From my own experience I had almost a 50% performance increase (from 3,800 to 2,100 seconds) over the previous version. I'll be updating the table with the new times as they come in...will look at listing the old times alongside the new for comparisons sake.
Well the UPS truck just delivered my EVGA GTX 660 Ti Superclocked and the 8GB Ram but it looks like I have to wait until monday for the power supply needed before I can install the 660Ti.
I put the Ram in and that already makes a difference having 12GB instead of just 4GB
So I hope to have tests and some numbers by monday night.
Run time info for HD7950 - both machines 8GB RAM, v1.28, Cat 12.6, BOINC 7.0.28, Win7 Pro 64bit
System 1: E5300, G41 chipset, 1 wu ~ 1840 secs, CPU ~ 620 Secs
System 2: i5-2500K, H67 Chipset, 1 wu ~ 1145-1160 secs, CPU ~ 255 secs
Both systems are not overclocked. v1.28 is much improved over v1.24! Looks like the CPU/chipset/bandwidth of System 1 severely limits the HD7950. I will probably move that card to another faster system.
Right now System 1 is dedicated to Einstein and System 2 is dedicated to Milkyway. Looks like I'm shortchanging Einstein, but I'll fix that.

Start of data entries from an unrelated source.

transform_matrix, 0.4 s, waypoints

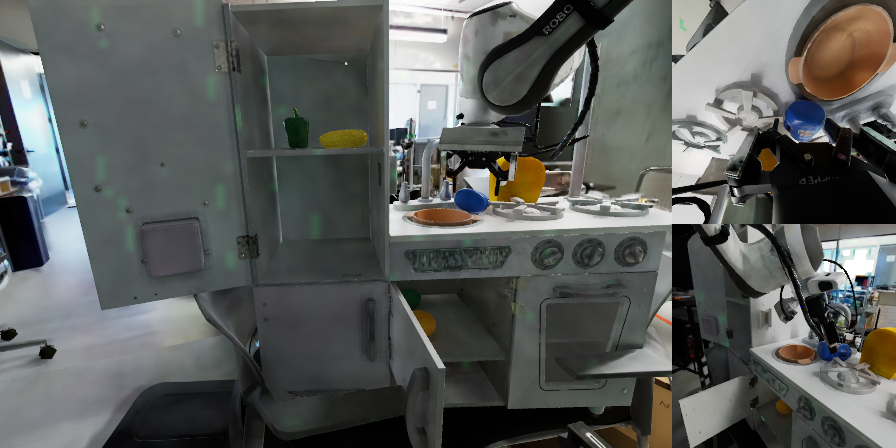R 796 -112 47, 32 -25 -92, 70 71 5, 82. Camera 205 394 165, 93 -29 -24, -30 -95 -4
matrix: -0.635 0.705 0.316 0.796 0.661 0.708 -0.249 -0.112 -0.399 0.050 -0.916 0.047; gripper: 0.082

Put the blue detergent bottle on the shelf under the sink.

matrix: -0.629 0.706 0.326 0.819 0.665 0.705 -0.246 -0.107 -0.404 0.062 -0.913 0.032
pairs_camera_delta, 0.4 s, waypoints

I'm really impressed with the HD7950s. The double precision performance in Milkyway is incredible.
Yesterday I upgraded my GPU from a GeForce 9600GT to a EVGA GTX 660Ti, to be precise the model number is GV-N66TOC-2GD-EU. This is a factory over clocked card, where the core runs @ 1033 MHz (Boost to 1111 MHz) while the memory clock is left to the default speed of 6008 Mhz.

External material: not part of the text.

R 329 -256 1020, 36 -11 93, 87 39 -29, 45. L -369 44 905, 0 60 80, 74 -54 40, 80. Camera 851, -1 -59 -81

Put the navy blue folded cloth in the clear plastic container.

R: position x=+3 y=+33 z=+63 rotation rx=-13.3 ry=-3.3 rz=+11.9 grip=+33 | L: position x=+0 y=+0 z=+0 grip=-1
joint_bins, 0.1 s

This is paired with a i7 GHz on a PCI-E 3.0 x16 bus.
Here are some early results running BRP4 v1.25 and 8 Einstein CPU-units:
9600 GT one WU at a time ~4430 secs (average over 50 units)

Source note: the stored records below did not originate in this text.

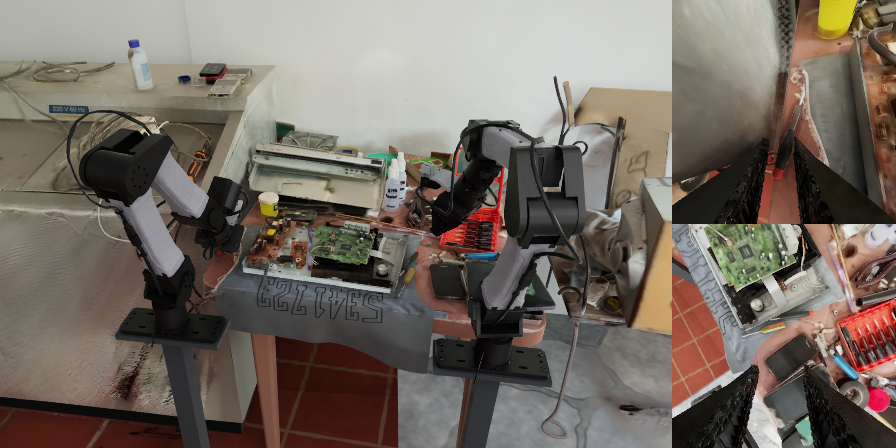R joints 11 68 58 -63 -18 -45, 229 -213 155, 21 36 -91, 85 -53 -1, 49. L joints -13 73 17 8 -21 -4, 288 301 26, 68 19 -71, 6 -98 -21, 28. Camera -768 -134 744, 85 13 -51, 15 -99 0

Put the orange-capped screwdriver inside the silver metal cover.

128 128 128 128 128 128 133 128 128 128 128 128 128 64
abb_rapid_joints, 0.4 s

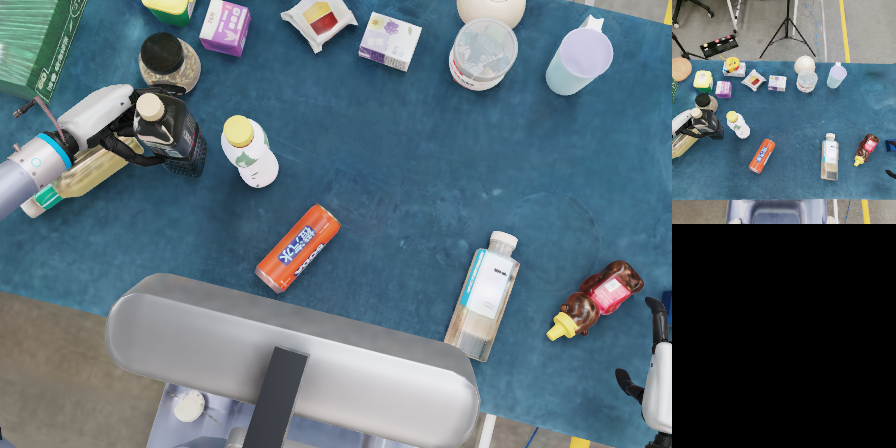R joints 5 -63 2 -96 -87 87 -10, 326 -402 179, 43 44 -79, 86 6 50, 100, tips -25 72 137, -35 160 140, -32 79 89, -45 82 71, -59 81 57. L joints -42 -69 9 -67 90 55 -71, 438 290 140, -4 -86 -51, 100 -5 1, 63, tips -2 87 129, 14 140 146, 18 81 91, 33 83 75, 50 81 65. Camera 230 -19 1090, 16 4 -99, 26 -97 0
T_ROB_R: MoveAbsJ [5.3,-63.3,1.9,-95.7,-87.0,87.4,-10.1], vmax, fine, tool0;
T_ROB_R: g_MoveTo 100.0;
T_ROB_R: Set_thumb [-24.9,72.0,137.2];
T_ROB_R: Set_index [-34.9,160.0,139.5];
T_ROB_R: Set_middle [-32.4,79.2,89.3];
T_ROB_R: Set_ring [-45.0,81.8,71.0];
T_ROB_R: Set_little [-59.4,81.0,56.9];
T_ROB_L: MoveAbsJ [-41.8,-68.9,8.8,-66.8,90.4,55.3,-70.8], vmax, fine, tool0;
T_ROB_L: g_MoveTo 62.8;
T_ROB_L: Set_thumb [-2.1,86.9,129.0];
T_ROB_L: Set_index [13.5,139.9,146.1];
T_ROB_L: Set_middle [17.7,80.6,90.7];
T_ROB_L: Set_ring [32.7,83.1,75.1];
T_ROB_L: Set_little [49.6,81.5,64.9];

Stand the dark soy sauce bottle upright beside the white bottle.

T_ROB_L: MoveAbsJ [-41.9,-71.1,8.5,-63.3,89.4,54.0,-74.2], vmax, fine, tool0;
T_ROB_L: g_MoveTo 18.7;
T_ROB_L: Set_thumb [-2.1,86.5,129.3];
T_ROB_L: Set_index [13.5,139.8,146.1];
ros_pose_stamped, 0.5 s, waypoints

GTX 660Ti one WU at a time ~1700 secs (average over 5 units)
GTX 660Ti two WU at a time ~2900 secs (average over 35 units)
GTX 660Ti three WU at a time ~4500 secs (average over 6 units)
Checking GPU-Z while crunching the sensor-page claims that the core clock is 1201.9 MHz and the average load running 2 at a time is ~81%. I've used Process Lasso to raise the priority of the BRP-app to above normal to get a bit more performance, without raising the priority the load running 2 was ~70%.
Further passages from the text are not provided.